Antes de explicarles la cuestión quiero puntualizar algo: no creo que Aznar tenga la culpa de este aparente fracaso olímpico, aunque la cosa se preparó bajo su égida y el ex-presidente haya acreditado su portentoso gafe. Mas no parece que podamos achacar el fiasco de Atenas ni al mal fario del ex-divino José María ni a los controles anti-doping que han hecho imposible la potenciación atlética mediante epos y otras virguerías. Esto es otra cosa, que en mi opinión sólo cabe achacar al exagerado sentido de la responsabilidad de las españolas y los españoles.

Nuestros deportistas se arrugan cuando llega la hora de la verdad, se agobian, se ponen nerviosos, se agarrotan. Les entra el miedo al triunfo y de repente no ganan donde solían ganar. Más o menos lo mismo que suele suceder con la selección de fútbol cuando acude a eurocopas y mundiales.

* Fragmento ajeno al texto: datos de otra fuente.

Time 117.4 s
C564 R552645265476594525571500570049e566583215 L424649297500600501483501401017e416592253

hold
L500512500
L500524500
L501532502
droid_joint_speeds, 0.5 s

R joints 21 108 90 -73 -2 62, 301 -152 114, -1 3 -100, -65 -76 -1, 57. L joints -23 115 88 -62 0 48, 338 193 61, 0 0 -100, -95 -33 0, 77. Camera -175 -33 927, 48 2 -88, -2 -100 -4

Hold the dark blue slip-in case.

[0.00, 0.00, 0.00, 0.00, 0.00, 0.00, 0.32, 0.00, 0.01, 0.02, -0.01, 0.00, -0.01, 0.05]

Pero reparen ustedes en una cuestión: ¿No es cierto que eso mismo nos pasa a todos a la hora de demostrar nuestras habilidades en público? ¡Anda que no ha fracasado gente en los exámenes orales por culpa de ese terror escénico! Y aún hay otro ejemplo mucho más directo, gráfico y contundente: nuestro comportamiento sexual (evaluado en términos promedios; o sea sin señalar a nadie concreto). A priori en España tenemos las mejores condiciones para ser los números uno en el tema erótico. El clima, la cultura, el temperamento e incluso la sensación pecaminosa que nos proyecta el ámbito católico... todo debería potenciar nuestra condición de grandes amantes, y de hecho hay insospechados momentos en que así lo certificamos. Pero cuando llega la hora de la verdad, esa noche gloriosa en que deberíamos consagrarnos, suele suceder que ¡plas! nos venimos abajo. Derrotados por el compromiso llenamos el medallero de gatillazos. ¡Anda ya!